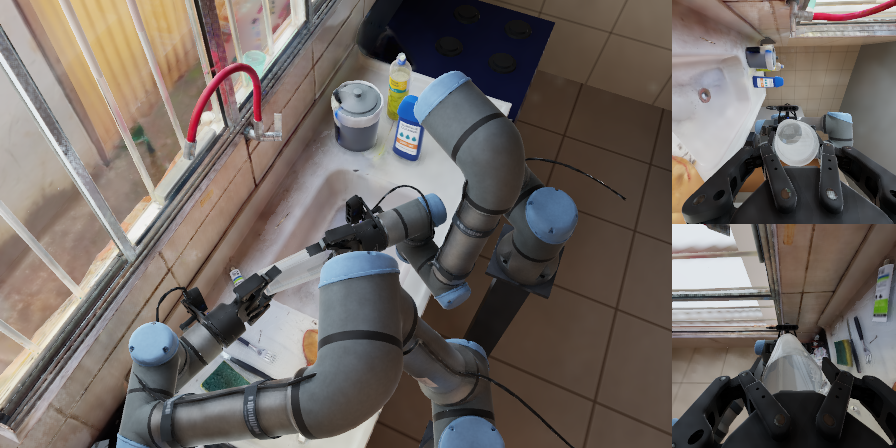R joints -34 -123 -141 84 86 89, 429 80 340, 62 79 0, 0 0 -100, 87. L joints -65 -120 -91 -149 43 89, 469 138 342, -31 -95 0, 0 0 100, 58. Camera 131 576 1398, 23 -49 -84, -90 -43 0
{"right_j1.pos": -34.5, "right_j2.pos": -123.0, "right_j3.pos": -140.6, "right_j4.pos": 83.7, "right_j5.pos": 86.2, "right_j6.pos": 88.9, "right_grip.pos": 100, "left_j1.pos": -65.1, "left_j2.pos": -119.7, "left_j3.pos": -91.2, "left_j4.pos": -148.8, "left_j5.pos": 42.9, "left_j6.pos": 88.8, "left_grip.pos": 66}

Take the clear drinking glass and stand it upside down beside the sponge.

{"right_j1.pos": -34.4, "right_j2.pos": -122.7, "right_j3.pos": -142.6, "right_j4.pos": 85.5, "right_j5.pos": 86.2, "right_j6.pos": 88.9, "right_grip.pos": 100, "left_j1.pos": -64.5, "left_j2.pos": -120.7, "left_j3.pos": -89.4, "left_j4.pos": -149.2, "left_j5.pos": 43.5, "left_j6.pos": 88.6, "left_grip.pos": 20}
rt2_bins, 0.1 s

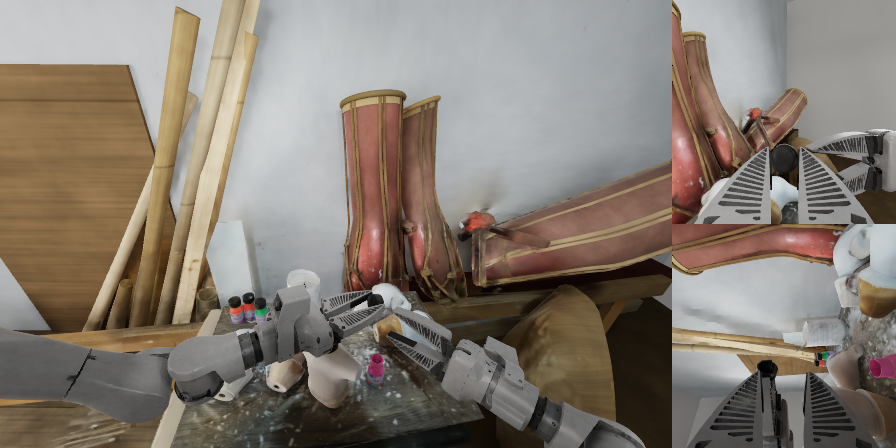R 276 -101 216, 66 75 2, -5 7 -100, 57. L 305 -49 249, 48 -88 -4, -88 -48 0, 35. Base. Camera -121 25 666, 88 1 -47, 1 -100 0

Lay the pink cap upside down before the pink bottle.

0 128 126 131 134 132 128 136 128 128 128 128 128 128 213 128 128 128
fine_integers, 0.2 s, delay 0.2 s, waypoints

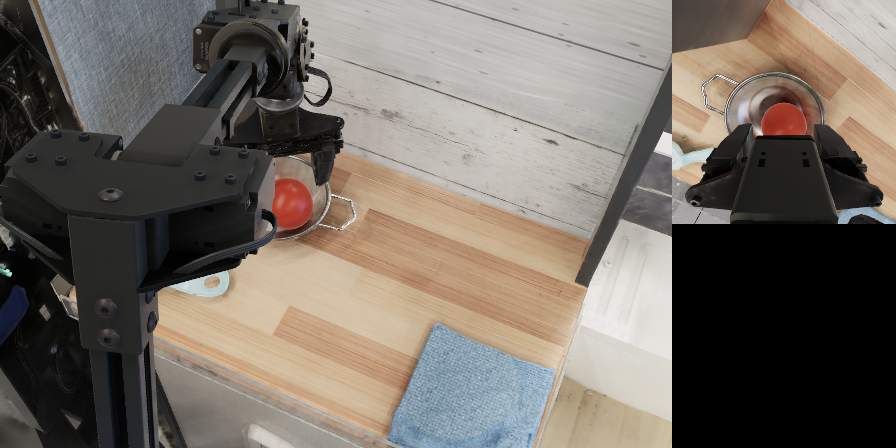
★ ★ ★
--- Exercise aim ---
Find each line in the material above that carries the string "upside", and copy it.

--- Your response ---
Take the clear drinking glass and stand it upside down beside the sponge.
Lay the pink cap upside down before the pink bottle.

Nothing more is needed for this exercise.